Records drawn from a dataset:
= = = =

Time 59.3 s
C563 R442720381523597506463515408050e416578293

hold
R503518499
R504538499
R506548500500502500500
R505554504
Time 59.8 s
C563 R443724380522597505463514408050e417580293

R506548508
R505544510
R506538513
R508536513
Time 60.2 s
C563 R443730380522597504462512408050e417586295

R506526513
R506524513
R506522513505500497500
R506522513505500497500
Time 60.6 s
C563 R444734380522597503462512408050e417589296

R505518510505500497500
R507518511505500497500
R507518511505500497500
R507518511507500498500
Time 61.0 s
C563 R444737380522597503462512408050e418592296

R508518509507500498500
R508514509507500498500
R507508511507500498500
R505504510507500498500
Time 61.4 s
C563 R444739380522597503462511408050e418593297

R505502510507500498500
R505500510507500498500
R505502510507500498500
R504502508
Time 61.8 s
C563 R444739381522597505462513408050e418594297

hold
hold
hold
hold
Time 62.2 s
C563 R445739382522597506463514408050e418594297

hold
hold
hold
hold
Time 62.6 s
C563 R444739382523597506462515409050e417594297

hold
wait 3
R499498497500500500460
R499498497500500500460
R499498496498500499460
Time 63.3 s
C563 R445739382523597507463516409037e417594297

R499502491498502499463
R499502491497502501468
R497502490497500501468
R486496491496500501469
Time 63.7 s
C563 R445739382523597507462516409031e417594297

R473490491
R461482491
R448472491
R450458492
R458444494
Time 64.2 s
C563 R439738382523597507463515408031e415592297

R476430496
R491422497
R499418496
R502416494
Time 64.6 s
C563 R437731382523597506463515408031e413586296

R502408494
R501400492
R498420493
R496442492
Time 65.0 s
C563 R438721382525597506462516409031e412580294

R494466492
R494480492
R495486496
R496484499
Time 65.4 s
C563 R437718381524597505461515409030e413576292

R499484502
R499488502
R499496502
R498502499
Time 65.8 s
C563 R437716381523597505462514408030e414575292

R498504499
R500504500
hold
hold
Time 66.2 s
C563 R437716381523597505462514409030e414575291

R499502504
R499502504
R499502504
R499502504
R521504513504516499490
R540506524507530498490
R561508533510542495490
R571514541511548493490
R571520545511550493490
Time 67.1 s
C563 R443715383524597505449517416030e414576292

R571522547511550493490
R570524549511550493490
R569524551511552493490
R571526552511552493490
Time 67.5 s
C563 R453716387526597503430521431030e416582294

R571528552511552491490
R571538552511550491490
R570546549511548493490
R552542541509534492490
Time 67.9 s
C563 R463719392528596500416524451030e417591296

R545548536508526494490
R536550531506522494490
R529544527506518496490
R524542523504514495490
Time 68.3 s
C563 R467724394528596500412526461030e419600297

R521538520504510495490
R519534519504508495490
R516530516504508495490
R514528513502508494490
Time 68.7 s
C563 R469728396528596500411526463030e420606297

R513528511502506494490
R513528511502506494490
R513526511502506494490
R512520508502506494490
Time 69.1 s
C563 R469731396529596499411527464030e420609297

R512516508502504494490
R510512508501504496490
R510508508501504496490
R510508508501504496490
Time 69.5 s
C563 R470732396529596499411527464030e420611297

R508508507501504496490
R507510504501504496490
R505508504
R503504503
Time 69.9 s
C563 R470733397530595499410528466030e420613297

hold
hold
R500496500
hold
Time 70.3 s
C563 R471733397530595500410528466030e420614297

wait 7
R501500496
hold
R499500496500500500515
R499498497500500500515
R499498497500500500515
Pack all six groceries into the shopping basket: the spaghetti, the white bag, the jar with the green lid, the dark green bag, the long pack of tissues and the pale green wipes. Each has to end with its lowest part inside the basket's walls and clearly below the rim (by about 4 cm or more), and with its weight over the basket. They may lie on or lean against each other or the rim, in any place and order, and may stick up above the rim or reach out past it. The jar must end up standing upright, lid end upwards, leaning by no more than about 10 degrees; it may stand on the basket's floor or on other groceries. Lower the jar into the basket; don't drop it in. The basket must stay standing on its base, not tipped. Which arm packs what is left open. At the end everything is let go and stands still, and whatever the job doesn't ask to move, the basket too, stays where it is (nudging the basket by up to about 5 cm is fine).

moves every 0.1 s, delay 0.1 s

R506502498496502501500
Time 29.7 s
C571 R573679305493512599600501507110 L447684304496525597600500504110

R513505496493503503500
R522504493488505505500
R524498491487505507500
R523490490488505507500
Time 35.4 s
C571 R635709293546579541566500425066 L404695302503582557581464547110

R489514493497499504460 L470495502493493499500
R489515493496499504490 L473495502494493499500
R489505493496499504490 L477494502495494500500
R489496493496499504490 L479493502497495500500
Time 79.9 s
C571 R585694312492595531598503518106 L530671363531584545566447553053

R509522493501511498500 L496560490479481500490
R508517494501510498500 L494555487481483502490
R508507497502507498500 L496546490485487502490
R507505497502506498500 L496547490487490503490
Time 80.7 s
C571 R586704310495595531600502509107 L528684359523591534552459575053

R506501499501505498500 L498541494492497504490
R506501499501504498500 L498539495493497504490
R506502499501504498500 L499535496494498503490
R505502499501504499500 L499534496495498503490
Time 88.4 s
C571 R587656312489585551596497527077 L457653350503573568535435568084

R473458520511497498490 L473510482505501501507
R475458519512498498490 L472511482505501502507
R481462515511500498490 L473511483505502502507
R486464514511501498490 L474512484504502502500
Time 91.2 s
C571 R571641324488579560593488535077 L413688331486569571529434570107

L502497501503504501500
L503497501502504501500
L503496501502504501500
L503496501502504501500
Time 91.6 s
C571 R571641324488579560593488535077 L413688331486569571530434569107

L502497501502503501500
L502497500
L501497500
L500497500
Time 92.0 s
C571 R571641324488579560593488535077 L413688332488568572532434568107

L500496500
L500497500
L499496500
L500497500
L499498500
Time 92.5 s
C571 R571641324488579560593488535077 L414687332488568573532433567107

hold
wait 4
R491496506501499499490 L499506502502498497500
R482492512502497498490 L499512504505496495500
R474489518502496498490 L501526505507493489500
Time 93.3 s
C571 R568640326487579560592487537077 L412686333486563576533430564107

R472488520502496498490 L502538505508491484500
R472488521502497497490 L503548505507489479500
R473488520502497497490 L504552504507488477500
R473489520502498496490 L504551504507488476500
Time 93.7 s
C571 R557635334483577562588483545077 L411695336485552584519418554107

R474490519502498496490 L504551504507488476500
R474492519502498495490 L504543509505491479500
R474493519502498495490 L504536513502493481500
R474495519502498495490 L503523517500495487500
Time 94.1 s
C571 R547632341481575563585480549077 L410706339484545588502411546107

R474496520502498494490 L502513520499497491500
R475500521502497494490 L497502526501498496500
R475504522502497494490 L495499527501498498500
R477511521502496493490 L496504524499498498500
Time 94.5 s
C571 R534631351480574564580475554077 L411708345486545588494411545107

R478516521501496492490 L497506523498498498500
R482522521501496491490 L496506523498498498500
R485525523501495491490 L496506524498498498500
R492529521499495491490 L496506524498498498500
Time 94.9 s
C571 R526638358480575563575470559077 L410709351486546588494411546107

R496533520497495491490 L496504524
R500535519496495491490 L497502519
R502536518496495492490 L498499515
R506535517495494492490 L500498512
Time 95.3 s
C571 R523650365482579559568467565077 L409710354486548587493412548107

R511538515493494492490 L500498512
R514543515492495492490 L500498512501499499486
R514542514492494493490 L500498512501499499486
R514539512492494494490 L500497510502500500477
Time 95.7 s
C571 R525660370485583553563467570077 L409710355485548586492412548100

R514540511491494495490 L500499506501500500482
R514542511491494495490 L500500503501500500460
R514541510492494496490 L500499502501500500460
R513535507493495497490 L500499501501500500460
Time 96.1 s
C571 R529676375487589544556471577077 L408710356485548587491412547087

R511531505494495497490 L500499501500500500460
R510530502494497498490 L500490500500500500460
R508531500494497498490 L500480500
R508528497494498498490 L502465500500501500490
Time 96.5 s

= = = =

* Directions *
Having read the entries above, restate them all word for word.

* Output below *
Time 59.3 s
C563 R442720381523597506463515408050e416578293

hold
R503518499
R504538499
R506548500500502500500
R505554504
Time 59.8 s
C563 R443724380522597505463514408050e417580293

R506548508
R505544510
R506538513
R508536513
Time 60.2 s
C563 R443730380522597504462512408050e417586295

R506526513
R506524513
R506522513505500497500
R506522513505500497500
Time 60.6 s
C563 R444734380522597503462512408050e417589296

R505518510505500497500
R507518511505500497500
R507518511505500497500
R507518511507500498500
Time 61.0 s
C563 R444737380522597503462512408050e418592296

R508518509507500498500
R508514509507500498500
R507508511507500498500
R505504510507500498500
Time 61.4 s
C563 R444739380522597503462511408050e418593297

R505502510507500498500
R505500510507500498500
R505502510507500498500
R504502508
Time 61.8 s
C563 R444739381522597505462513408050e418594297

hold
hold
hold
hold
Time 62.2 s
C563 R445739382522597506463514408050e418594297

hold
hold
hold
hold
Time 62.6 s
C563 R444739382523597506462515409050e417594297

hold
wait 3
R499498497500500500460
R499498497500500500460
R499498496498500499460
Time 63.3 s
C563 R445739382523597507463516409037e417594297

R499502491498502499463
R499502491497502501468
R497502490497500501468
R486496491496500501469
Time 63.7 s
C563 R445739382523597507462516409031e417594297

R473490491
R461482491
R448472491
R450458492
R458444494
Time 64.2 s
C563 R439738382523597507463515408031e415592297

R476430496
R491422497
R499418496
R502416494
Time 64.6 s
C563 R437731382523597506463515408031e413586296

R502408494
R501400492
R498420493
R496442492
Time 65.0 s
C563 R438721382525597506462516409031e412580294

R494466492
R494480492
R495486496
R496484499
Time 65.4 s
C563 R437718381524597505461515409030e413576292

R499484502
R499488502
R499496502
R498502499
Time 65.8 s
C563 R437716381523597505462514408030e414575292

R498504499
R500504500
hold
hold
Time 66.2 s
C563 R437716381523597505462514409030e414575291

R499502504
R499502504
R499502504
R499502504
R521504513504516499490
R540506524507530498490
R561508533510542495490
R571514541511548493490
R571520545511550493490
Time 67.1 s
C563 R443715383524597505449517416030e414576292

R571522547511550493490
R570524549511550493490
R569524551511552493490
R571526552511552493490
Time 67.5 s
C563 R453716387526597503430521431030e416582294

R571528552511552491490
R571538552511550491490
R570546549511548493490
R552542541509534492490
Time 67.9 s
C563 R463719392528596500416524451030e417591296

R545548536508526494490
R536550531506522494490
R529544527506518496490
R524542523504514495490
Time 68.3 s
C563 R467724394528596500412526461030e419600297

R521538520504510495490
R519534519504508495490
R516530516504508495490
R514528513502508494490
Time 68.7 s
C563 R469728396528596500411526463030e420606297

R513528511502506494490
R513528511502506494490
R513526511502506494490
R512520508502506494490
Time 69.1 s
C563 R469731396529596499411527464030e420609297

R512516508502504494490
R510512508501504496490
R510508508501504496490
R510508508501504496490
Time 69.5 s
C563 R470732396529596499411527464030e420611297

R508508507501504496490
R507510504501504496490
R505508504
R503504503
Time 69.9 s
C563 R470733397530595499410528466030e420613297

hold
hold
R500496500
hold
Time 70.3 s
C563 R471733397530595500410528466030e420614297

wait 7
R501500496
hold
R499500496500500500515
R499498497500500500515
R499498497500500500515
Pack all six groceries into the shopping basket: the spaghetti, the white bag, the jar with the green lid, the dark green bag, the long pack of tissues and the pale green wipes. Each has to end with its lowest part inside the basket's walls and clearly below the rim (by about 4 cm or more), and with its weight over the basket. They may lie on or lean against each other or the rim, in any place and order, and may stick up above the rim or reach out past it. The jar must end up standing upright, lid end upwards, leaning by no more than about 10 degrees; it may stand on the basket's floor or on other groceries. Lower the jar into the basket; don't drop it in. The basket must stay standing on its base, not tipped. Which arm packs what is left open. At the end everything is let go and stands still, and whatever the job doesn't ask to move, the basket too, stays where it is (nudging the basket by up to about 5 cm is fine).

moves every 0.1 s, delay 0.1 s

R506502498496502501500
Time 29.7 s
C571 R573679305493512599600501507110 L447684304496525597600500504110

R513505496493503503500
R522504493488505505500
R524498491487505507500
R523490490488505507500
Time 35.4 s
C571 R635709293546579541566500425066 L404695302503582557581464547110

R489514493497499504460 L470495502493493499500
R489515493496499504490 L473495502494493499500
R489505493496499504490 L477494502495494500500
R489496493496499504490 L479493502497495500500
Time 79.9 s
C571 R585694312492595531598503518106 L530671363531584545566447553053

R509522493501511498500 L496560490479481500490
R508517494501510498500 L494555487481483502490
R508507497502507498500 L496546490485487502490
R507505497502506498500 L496547490487490503490
Time 80.7 s
C571 R586704310495595531600502509107 L528684359523591534552459575053

R506501499501505498500 L498541494492497504490
R506501499501504498500 L498539495493497504490
R506502499501504498500 L499535496494498503490
R505502499501504499500 L499534496495498503490
Time 88.4 s
C571 R587656312489585551596497527077 L457653350503573568535435568084

R473458520511497498490 L473510482505501501507
R475458519512498498490 L472511482505501502507
R481462515511500498490 L473511483505502502507
R486464514511501498490 L474512484504502502500
Time 91.2 s
C571 R571641324488579560593488535077 L413688331486569571529434570107

L502497501503504501500
L503497501502504501500
L503496501502504501500
L503496501502504501500
Time 91.6 s
C571 R571641324488579560593488535077 L413688331486569571530434569107

L502497501502503501500
L502497500
L501497500
L500497500
Time 92.0 s
C571 R571641324488579560593488535077 L413688332488568572532434568107

L500496500
L500497500
L499496500
L500497500
L499498500
Time 92.5 s
C571 R571641324488579560593488535077 L414687332488568573532433567107

hold
wait 4
R491496506501499499490 L499506502502498497500
R482492512502497498490 L499512504505496495500
R474489518502496498490 L501526505507493489500
Time 93.3 s
C571 R568640326487579560592487537077 L412686333486563576533430564107

R472488520502496498490 L502538505508491484500
R472488521502497497490 L503548505507489479500
R473488520502497497490 L504552504507488477500
R473489520502498496490 L504551504507488476500
Time 93.7 s
C571 R557635334483577562588483545077 L411695336485552584519418554107

R474490519502498496490 L504551504507488476500
R474492519502498495490 L504543509505491479500
R474493519502498495490 L504536513502493481500
R474495519502498495490 L503523517500495487500
Time 94.1 s
C571 R547632341481575563585480549077 L410706339484545588502411546107

R474496520502498494490 L502513520499497491500
R475500521502497494490 L497502526501498496500
R475504522502497494490 L495499527501498498500
R477511521502496493490 L496504524499498498500
Time 94.5 s
C571 R534631351480574564580475554077 L411708345486545588494411545107

R478516521501496492490 L497506523498498498500
R482522521501496491490 L496506523498498498500
R485525523501495491490 L496506524498498498500
R492529521499495491490 L496506524498498498500
Time 94.9 s
C571 R526638358480575563575470559077 L410709351486546588494411546107

R496533520497495491490 L496504524
R500535519496495491490 L497502519
R502536518496495492490 L498499515
R506535517495494492490 L500498512
Time 95.3 s
C571 R523650365482579559568467565077 L409710354486548587493412548107

R511538515493494492490 L500498512
R514543515492495492490 L500498512501499499486
R514542514492494493490 L500498512501499499486
R514539512492494494490 L500497510502500500477
Time 95.7 s
C571 R525660370485583553563467570077 L409710355485548586492412548100

R514540511491494495490 L500499506501500500482
R514542511491494495490 L500500503501500500460
R514541510492494496490 L500499502501500500460
R513535507493495497490 L500499501501500500460
Time 96.1 s
C571 R529676375487589544556471577077 L408710356485548587491412547087

R511531505494495497490 L500499501500500500460
R510530502494497498490 L500490500500500500460
R508531500494497498490 L500480500
R508528497494498498490 L502465500500501500490
Time 96.5 s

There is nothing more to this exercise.